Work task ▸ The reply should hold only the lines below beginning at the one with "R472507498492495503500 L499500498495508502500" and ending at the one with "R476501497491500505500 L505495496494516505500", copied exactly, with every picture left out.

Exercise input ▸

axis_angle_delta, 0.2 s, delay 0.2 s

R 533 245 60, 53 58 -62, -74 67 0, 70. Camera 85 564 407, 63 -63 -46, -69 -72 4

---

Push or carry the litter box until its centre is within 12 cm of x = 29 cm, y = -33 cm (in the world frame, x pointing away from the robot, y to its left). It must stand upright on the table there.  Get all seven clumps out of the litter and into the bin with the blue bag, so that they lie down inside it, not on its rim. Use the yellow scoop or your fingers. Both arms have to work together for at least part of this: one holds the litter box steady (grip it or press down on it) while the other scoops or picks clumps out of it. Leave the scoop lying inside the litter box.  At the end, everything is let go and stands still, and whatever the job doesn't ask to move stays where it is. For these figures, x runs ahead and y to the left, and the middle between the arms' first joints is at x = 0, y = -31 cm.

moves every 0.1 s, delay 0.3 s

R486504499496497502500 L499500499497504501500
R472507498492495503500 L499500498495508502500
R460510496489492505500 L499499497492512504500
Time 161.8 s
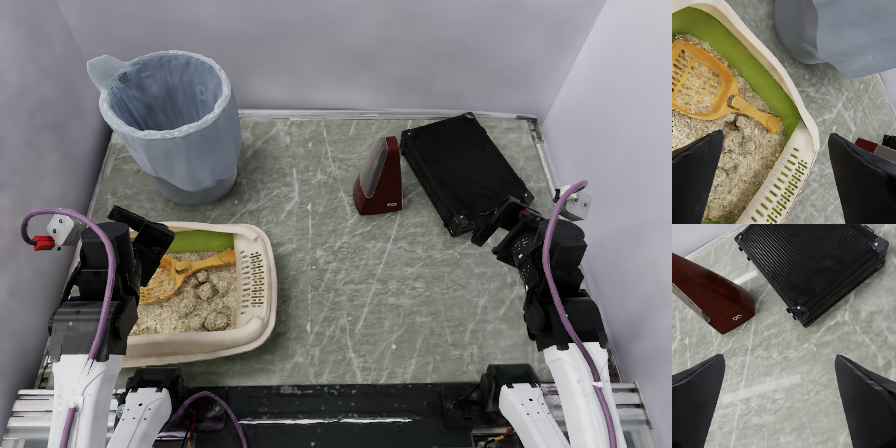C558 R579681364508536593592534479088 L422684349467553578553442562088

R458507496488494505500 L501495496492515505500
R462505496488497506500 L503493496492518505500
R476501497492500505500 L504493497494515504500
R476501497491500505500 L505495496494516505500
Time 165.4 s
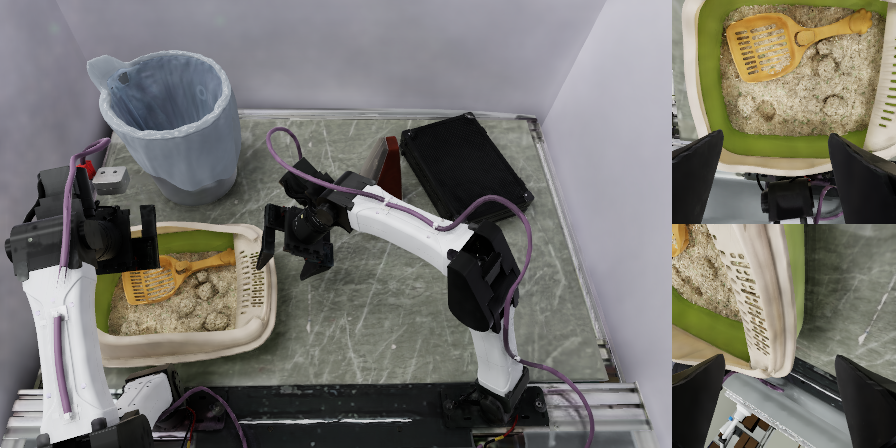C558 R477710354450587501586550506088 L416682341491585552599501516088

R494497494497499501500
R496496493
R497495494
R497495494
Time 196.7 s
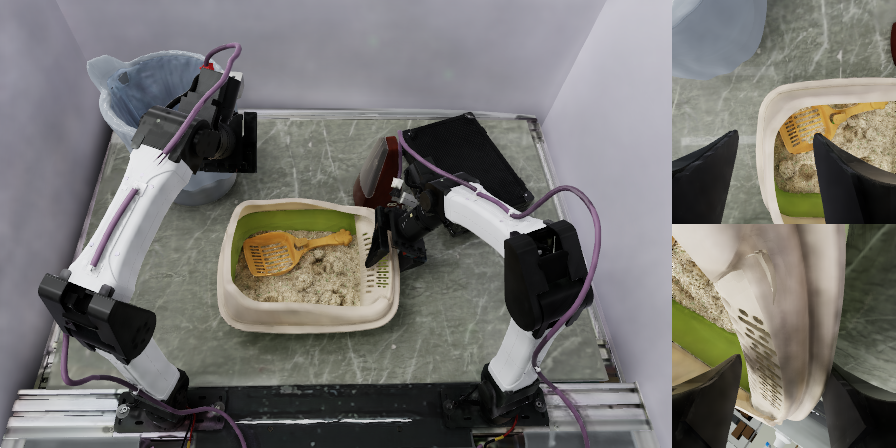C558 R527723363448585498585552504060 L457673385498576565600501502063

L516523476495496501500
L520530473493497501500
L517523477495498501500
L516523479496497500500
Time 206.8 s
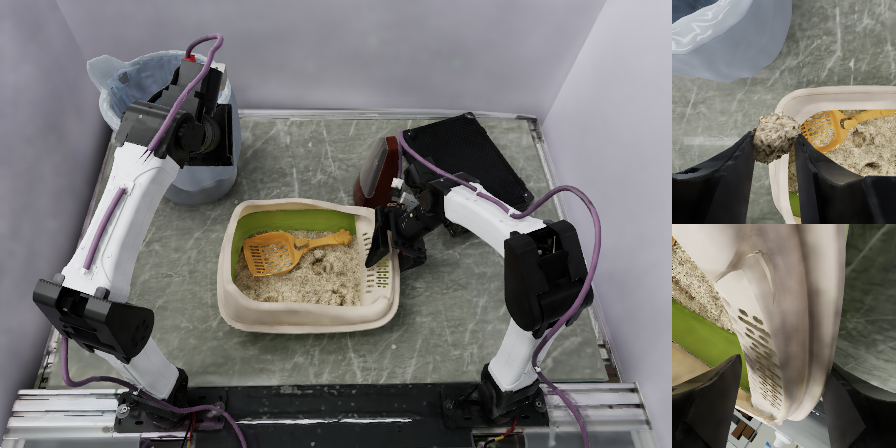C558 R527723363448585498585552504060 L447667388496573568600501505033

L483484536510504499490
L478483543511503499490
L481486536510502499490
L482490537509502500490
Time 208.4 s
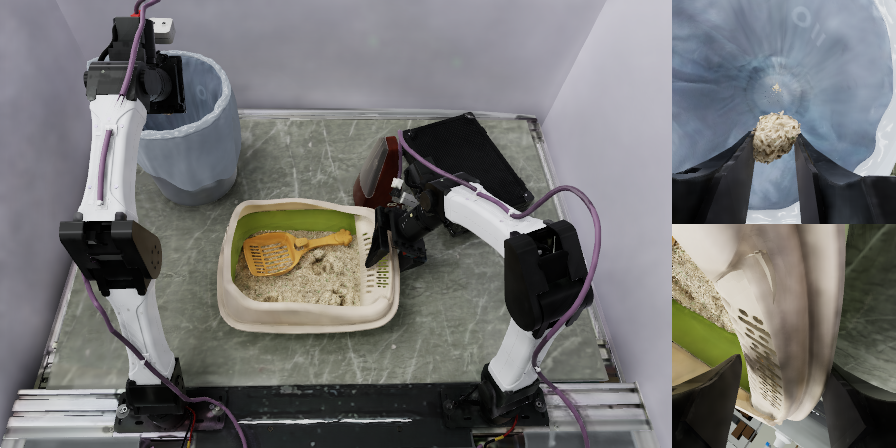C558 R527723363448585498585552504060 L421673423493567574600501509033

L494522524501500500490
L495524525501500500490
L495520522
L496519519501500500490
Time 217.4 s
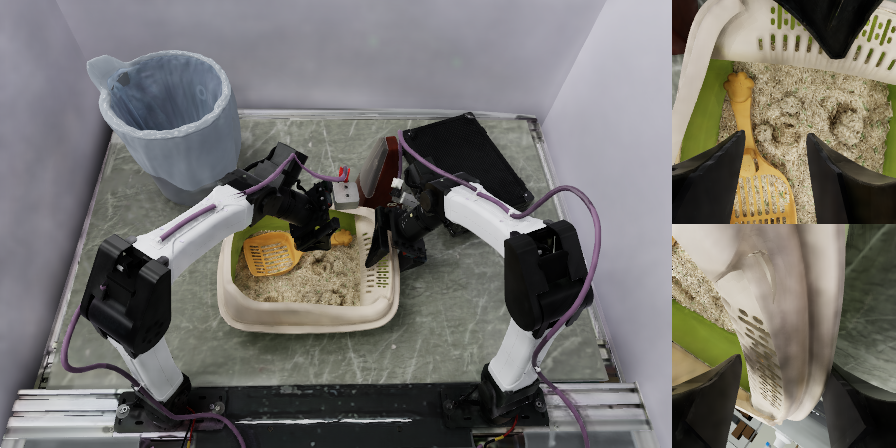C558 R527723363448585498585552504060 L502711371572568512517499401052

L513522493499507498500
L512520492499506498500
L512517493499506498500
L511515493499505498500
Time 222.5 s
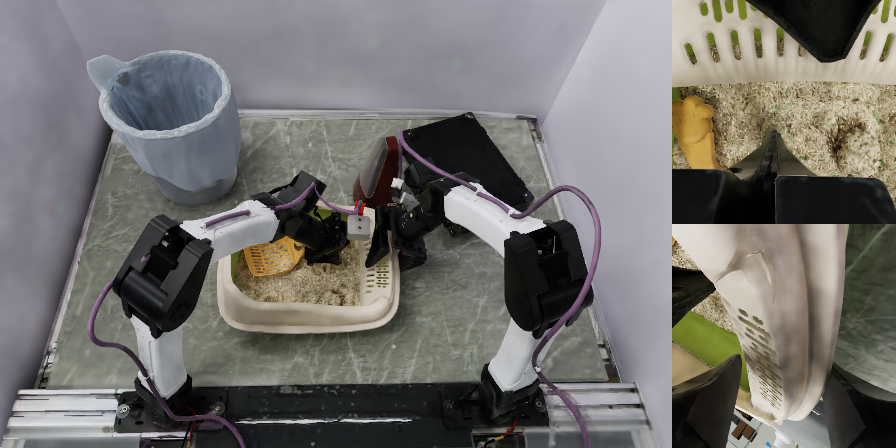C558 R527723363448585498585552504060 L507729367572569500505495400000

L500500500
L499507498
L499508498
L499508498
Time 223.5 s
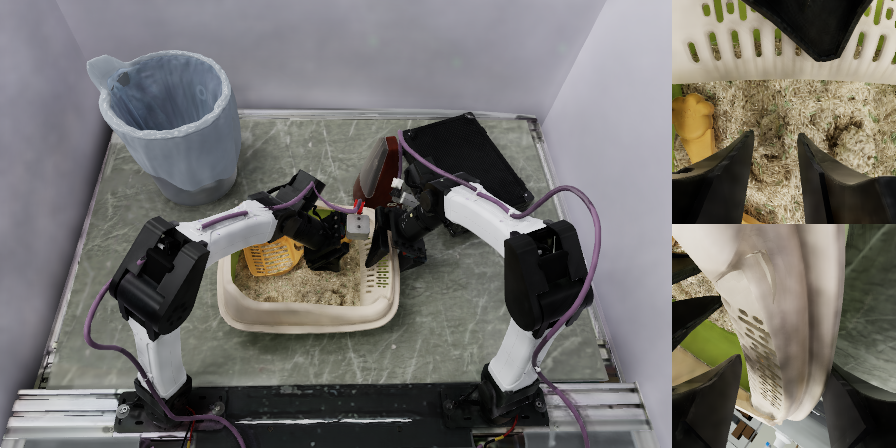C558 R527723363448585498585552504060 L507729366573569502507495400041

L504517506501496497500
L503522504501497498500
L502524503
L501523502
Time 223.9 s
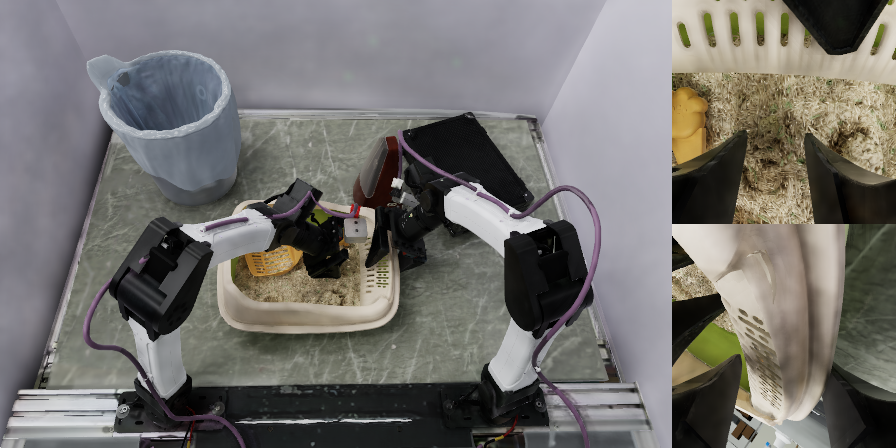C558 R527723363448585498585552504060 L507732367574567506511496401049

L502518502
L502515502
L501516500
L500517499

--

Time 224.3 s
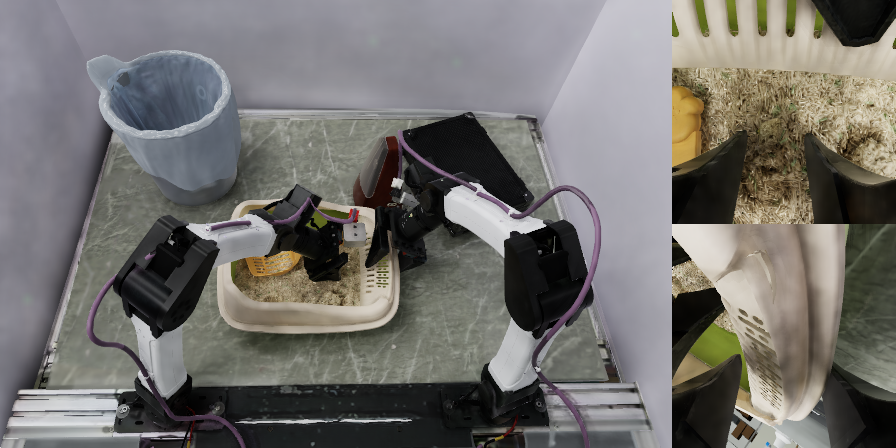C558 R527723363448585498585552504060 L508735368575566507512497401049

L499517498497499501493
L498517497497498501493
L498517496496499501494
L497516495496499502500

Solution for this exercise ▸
R472507498492495503500 L499500498495508502500
R460510496489492505500 L499499497492512504500
Time 161.8 s
C558 R579681364508536593592534479088 L422684349467553578553442562088

R458507496488494505500 L501495496492515505500
R462505496488497506500 L503493496492518505500
R476501497492500505500 L504493497494515504500
R476501497491500505500 L505495496494516505500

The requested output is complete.